SWITRS: Increase In Traffic Fatalities After COVID-19 Lock Down
California had its first case of COVID-19 on January 26, 2020. The Governor mandated a state-wide stay-at-home order on March 19, 2020. The morning and evening commutes stopped immediately. Traffic volume decreased by more than 50% and stayed low for weeks. Slowly the restrictions were relaxed and traffic returned, but has still not reached pre-pandemic levels.
The number of traffic collisions decreased as you would expect with the decreased volume but, surprisingly, the severity of the collisions increased. The rate of fatal accidents increased across the country. The National Highway Traffic Safety Administration attributes the increase to a change in behavior by drivers who stayed on the road: they drove more recklessly and wore their seatbelt less often.1
I can’t test that hypothesis with my SWITRS data—it does not include much information about driving behavior, only about collisions—but I can look at the fatality rate on California roads.
The code for this analysis can be found here (rendered on Github). The data is available on Kaggle or Zenodo. There is a hosted Kaggle Notebook version of this post as well to help you dive right in.
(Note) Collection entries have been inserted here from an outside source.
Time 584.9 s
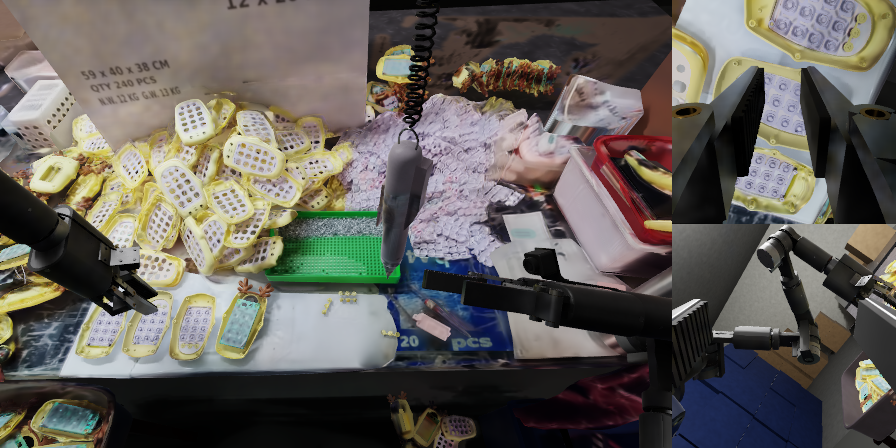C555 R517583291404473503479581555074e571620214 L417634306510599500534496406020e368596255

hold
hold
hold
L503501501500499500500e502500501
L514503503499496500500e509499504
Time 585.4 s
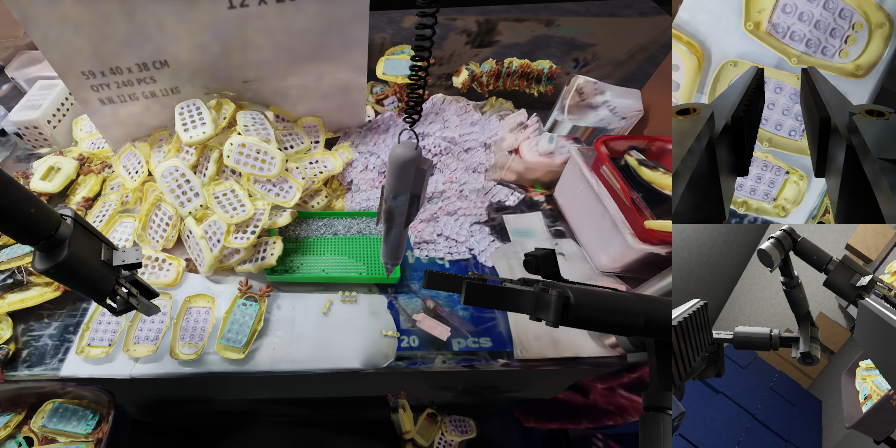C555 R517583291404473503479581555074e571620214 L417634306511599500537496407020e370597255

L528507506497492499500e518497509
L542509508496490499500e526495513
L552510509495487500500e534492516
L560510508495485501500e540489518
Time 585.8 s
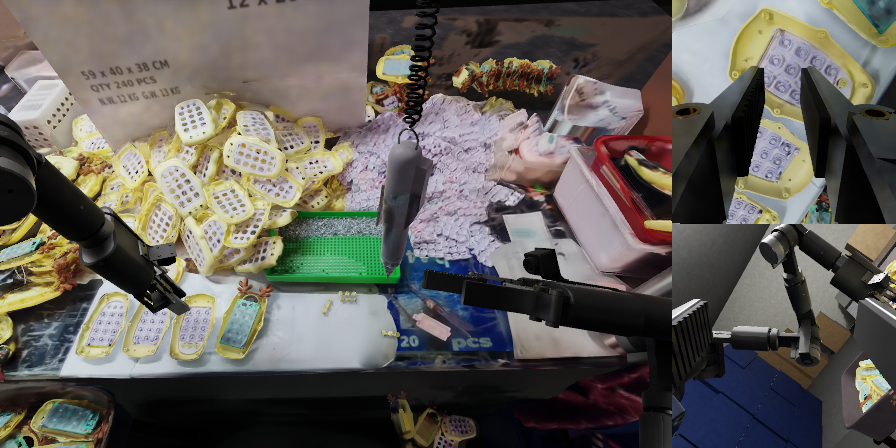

I selected all collisions in the dataset between the start of 2019 and November 30th, 2020, including whether their was a fatality as a result of the collision, with this query:
, 1 AS crashes
, IIF(collision_severity='fatal', 1, 0) AS fatalities
WHERE collision_date IS NOT NULL
AND collision_date BETWEEN '2019-01-01' AND '2020-11-30'
I start the data in 2019 because I need a sample from before the pandemic changed behavior, but I didn’t want to go too far back because collision rates vary drastically year-to-year. I cut off the data in November because the reporting is not yet complete for December.
I calculate the weekly fatality rate. It is the number of traffic collisions that resulted in a fatality divided by the total number of collisions during the week. Here is what that rate looks like before and after the stay-at-home order:
You can see the fatality rate immediately jumps up to over 1% for the first time in our dataset, and then goes even higher in the coming weeks. It stays elevated for the entirety our data range.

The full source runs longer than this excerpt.